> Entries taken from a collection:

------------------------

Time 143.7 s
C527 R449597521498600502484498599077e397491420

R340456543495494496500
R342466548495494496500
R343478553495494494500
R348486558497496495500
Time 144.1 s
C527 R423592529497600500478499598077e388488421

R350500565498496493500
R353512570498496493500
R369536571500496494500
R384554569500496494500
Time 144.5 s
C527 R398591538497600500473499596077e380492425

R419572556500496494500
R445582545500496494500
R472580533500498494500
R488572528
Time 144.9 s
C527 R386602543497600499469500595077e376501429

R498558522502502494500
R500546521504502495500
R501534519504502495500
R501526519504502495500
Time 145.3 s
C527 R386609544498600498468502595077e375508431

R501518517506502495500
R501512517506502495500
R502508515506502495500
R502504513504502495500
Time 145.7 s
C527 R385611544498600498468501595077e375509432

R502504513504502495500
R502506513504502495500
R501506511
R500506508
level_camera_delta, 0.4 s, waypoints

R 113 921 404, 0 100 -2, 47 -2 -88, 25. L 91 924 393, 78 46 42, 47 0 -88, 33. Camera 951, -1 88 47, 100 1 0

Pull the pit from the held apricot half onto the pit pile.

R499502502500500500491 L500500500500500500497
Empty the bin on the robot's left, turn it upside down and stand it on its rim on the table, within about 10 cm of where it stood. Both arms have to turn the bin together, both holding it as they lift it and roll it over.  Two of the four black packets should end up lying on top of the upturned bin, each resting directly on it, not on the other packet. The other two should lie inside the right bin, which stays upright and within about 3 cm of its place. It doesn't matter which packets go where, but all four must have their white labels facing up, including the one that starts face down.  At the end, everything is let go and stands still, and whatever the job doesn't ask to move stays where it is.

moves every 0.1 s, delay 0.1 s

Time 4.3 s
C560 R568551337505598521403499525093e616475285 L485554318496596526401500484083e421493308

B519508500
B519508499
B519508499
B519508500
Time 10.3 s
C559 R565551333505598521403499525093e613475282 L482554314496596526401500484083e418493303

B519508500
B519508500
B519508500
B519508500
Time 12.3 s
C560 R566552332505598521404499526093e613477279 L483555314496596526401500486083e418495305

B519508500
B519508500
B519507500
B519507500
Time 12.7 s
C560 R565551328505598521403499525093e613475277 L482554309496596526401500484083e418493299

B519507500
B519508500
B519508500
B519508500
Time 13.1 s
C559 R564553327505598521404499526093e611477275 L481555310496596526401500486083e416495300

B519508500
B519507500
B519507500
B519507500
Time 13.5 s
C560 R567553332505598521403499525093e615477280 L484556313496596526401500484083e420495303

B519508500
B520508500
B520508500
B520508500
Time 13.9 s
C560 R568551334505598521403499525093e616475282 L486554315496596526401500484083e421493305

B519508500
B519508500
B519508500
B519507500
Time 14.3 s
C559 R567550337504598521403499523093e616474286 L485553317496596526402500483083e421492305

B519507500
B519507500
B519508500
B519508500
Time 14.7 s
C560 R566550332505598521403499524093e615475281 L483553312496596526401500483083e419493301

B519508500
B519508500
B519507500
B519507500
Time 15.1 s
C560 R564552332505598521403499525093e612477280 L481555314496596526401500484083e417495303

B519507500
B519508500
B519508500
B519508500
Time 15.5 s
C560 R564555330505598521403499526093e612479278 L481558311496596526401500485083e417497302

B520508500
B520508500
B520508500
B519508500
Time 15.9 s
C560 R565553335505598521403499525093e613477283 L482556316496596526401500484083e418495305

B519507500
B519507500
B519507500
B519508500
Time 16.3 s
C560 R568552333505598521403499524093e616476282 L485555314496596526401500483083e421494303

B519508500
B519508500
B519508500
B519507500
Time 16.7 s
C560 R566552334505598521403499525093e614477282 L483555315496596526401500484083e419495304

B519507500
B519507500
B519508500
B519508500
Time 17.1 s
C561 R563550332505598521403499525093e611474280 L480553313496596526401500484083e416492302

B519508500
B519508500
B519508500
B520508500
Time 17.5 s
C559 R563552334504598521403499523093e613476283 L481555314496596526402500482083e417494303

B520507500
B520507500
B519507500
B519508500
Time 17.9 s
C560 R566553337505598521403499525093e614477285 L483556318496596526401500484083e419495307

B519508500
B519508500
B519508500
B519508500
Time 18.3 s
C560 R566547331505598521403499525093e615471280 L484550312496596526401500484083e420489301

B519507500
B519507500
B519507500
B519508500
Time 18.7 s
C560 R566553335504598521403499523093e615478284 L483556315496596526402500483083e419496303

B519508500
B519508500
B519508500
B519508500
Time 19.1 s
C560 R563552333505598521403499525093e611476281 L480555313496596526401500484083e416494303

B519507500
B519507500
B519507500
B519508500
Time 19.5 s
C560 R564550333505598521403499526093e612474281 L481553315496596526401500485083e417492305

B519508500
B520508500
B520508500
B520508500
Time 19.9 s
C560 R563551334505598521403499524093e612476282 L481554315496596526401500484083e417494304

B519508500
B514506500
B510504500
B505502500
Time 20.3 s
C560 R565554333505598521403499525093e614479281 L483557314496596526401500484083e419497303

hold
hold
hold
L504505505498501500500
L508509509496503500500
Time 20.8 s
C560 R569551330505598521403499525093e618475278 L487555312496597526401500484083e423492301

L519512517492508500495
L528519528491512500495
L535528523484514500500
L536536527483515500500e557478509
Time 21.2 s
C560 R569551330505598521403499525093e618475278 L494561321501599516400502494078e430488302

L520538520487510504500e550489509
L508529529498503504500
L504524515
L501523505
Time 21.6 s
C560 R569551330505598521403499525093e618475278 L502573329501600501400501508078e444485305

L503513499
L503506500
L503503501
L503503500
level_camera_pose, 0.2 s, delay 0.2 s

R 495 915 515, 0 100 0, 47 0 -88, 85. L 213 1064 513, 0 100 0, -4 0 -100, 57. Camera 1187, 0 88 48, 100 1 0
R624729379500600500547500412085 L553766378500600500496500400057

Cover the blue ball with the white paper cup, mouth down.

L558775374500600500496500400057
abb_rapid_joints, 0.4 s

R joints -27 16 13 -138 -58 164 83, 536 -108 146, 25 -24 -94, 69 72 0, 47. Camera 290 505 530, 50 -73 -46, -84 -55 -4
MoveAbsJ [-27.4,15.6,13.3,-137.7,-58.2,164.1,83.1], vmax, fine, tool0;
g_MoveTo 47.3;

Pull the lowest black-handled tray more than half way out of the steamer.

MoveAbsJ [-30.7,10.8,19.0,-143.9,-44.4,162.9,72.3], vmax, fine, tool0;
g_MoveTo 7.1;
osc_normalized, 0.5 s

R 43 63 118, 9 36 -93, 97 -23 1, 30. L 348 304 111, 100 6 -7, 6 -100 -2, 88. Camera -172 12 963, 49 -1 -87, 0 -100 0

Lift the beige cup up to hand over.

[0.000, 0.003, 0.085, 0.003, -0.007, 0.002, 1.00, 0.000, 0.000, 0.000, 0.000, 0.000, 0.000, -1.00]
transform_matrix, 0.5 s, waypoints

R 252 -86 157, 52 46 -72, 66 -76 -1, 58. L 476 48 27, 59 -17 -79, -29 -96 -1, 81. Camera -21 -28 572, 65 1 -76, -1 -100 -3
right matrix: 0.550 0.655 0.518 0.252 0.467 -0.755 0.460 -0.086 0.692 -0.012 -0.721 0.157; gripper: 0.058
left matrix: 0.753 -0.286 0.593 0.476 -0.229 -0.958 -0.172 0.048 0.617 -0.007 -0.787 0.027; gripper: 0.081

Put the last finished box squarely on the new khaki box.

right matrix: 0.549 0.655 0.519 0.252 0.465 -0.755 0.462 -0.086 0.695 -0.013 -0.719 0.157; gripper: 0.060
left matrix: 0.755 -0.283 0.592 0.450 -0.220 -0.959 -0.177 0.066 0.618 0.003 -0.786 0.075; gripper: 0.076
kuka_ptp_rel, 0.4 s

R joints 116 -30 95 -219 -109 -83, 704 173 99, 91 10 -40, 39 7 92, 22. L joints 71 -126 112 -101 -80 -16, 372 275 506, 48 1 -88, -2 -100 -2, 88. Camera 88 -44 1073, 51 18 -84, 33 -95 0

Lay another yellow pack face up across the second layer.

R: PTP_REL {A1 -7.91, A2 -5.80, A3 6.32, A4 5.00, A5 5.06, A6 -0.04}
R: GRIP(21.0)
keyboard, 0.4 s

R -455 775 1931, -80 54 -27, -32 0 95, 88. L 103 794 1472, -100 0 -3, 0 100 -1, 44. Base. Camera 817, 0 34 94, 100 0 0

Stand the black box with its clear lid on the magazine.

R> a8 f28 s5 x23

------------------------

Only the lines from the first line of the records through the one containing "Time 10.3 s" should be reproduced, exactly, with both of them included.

Time 143.7 s
C527 R449597521498600502484498599077e397491420

R340456543495494496500
R342466548495494496500
R343478553495494494500
R348486558497496495500
Time 144.1 s
C527 R423592529497600500478499598077e388488421

R350500565498496493500
R353512570498496493500
R369536571500496494500
R384554569500496494500
Time 144.5 s
C527 R398591538497600500473499596077e380492425

R419572556500496494500
R445582545500496494500
R472580533500498494500
R488572528
Time 144.9 s
C527 R386602543497600499469500595077e376501429

R498558522502502494500
R500546521504502495500
R501534519504502495500
R501526519504502495500
Time 145.3 s
C527 R386609544498600498468502595077e375508431

R501518517506502495500
R501512517506502495500
R502508515506502495500
R502504513504502495500
Time 145.7 s
C527 R385611544498600498468501595077e375509432

R502504513504502495500
R502506513504502495500
R501506511
R500506508
level_camera_delta, 0.4 s, waypoints

R 113 921 404, 0 100 -2, 47 -2 -88, 25. L 91 924 393, 78 46 42, 47 0 -88, 33. Camera 951, -1 88 47, 100 1 0

Pull the pit from the held apricot half onto the pit pile.

R499502502500500500491 L500500500500500500497
Empty the bin on the robot's left, turn it upside down and stand it on its rim on the table, within about 10 cm of where it stood. Both arms have to turn the bin together, both holding it as they lift it and roll it over.  Two of the four black packets should end up lying on top of the upturned bin, each resting directly on it, not on the other packet. The other two should lie inside the right bin, which stays upright and within about 3 cm of its place. It doesn't matter which packets go where, but all four must have their white labels facing up, including the one that starts face down.  At the end, everything is let go and stands still, and whatever the job doesn't ask to move stays where it is.

moves every 0.1 s, delay 0.1 s

Time 4.3 s
C560 R568551337505598521403499525093e616475285 L485554318496596526401500484083e421493308

B519508500
B519508499
B519508499
B519508500
Time 10.3 s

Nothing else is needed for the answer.